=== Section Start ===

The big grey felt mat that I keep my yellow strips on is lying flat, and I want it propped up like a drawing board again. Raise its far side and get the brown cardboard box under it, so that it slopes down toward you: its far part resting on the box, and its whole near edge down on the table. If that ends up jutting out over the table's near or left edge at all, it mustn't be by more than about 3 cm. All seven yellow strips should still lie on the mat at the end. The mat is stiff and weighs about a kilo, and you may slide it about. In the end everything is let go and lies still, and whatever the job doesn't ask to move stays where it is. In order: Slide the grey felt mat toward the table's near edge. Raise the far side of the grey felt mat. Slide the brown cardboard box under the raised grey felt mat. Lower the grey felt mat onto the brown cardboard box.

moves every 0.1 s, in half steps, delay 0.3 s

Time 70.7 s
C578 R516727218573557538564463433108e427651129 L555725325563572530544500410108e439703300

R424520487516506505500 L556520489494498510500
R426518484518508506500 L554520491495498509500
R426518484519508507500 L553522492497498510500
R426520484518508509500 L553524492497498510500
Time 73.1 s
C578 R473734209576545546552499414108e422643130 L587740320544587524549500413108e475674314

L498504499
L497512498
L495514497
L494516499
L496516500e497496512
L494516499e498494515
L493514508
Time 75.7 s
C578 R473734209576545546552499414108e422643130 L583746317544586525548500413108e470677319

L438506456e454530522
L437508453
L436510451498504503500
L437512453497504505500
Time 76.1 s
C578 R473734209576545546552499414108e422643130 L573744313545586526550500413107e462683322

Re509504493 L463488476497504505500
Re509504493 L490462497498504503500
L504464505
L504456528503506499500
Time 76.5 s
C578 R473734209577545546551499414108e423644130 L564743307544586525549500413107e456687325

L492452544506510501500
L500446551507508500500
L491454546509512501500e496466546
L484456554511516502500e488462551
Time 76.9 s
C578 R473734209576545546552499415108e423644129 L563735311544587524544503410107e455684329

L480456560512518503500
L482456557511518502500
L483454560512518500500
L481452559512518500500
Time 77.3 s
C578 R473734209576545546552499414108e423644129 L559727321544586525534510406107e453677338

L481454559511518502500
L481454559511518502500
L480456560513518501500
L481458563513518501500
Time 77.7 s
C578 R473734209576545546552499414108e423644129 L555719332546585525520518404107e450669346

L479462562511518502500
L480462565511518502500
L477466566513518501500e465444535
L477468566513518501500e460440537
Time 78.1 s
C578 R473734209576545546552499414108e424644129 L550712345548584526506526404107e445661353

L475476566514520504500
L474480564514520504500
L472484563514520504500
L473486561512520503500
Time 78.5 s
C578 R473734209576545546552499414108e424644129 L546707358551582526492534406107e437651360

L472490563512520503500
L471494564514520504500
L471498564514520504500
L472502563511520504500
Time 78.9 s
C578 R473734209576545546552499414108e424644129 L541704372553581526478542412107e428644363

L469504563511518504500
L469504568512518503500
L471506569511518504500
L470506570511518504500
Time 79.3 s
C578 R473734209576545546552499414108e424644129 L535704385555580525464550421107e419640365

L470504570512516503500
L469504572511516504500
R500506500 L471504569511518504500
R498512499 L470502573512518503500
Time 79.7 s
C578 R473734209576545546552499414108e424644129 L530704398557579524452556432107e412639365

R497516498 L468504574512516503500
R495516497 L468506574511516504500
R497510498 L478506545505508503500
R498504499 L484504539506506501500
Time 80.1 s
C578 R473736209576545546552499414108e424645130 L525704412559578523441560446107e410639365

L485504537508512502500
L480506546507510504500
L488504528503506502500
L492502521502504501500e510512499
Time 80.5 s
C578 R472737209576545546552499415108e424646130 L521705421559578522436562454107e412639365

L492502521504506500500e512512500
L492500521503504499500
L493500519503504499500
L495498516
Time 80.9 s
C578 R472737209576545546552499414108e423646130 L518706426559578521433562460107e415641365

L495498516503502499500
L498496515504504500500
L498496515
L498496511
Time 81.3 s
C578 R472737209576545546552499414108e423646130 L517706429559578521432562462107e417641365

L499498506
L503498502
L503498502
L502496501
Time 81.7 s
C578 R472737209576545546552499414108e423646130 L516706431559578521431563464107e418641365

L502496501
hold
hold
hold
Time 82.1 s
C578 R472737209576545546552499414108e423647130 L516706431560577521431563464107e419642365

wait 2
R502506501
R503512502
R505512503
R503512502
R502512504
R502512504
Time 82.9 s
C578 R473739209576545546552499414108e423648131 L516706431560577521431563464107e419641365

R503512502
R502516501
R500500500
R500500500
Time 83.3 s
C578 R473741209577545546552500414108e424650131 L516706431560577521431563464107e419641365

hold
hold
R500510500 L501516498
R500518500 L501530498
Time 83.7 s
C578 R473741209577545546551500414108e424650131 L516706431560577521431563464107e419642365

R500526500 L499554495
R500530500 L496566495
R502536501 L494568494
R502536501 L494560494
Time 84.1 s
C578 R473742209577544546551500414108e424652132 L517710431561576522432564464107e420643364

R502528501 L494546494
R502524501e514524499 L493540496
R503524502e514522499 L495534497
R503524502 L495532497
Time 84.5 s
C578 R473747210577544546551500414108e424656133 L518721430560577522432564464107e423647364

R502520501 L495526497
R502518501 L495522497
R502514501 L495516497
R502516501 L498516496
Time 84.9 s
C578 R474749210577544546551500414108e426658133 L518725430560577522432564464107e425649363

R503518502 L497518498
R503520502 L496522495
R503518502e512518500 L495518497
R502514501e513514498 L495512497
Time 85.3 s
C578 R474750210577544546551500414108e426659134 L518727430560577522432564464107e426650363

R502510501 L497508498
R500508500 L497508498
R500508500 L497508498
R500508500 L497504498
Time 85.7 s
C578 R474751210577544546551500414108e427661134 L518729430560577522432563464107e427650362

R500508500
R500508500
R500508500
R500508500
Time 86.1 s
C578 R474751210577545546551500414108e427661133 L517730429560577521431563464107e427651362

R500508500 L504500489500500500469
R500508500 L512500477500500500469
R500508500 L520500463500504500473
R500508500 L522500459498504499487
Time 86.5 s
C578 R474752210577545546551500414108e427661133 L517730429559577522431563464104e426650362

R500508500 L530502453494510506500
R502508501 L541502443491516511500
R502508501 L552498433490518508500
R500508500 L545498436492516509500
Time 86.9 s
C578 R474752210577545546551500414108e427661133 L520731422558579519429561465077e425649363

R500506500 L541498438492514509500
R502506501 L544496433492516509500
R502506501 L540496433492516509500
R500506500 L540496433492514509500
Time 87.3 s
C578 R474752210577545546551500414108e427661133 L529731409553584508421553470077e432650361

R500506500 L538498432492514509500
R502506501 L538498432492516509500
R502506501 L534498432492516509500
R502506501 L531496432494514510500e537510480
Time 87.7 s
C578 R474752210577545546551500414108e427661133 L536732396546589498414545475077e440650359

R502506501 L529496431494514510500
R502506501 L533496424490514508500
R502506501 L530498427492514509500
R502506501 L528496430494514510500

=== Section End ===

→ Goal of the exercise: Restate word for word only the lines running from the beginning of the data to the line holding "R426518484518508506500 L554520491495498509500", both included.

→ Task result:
The big grey felt mat that I keep my yellow strips on is lying flat, and I want it propped up like a drawing board again. Raise its far side and get the brown cardboard box under it, so that it slopes down toward you: its far part resting on the box, and its whole near edge down on the table. If that ends up jutting out over the table's near or left edge at all, it mustn't be by more than about 3 cm. All seven yellow strips should still lie on the mat at the end. The mat is stiff and weighs about a kilo, and you may slide it about. In the end everything is let go and lies still, and whatever the job doesn't ask to move stays where it is. In order: Slide the grey felt mat toward the table's near edge. Raise the far side of the grey felt mat. Slide the brown cardboard box under the raised grey felt mat. Lower the grey felt mat onto the brown cardboard box.

moves every 0.1 s, in half steps, delay 0.3 s

Time 70.7 s
C578 R516727218573557538564463433108e427651129 L555725325563572530544500410108e439703300

R424520487516506505500 L556520489494498510500
R426518484518508506500 L554520491495498509500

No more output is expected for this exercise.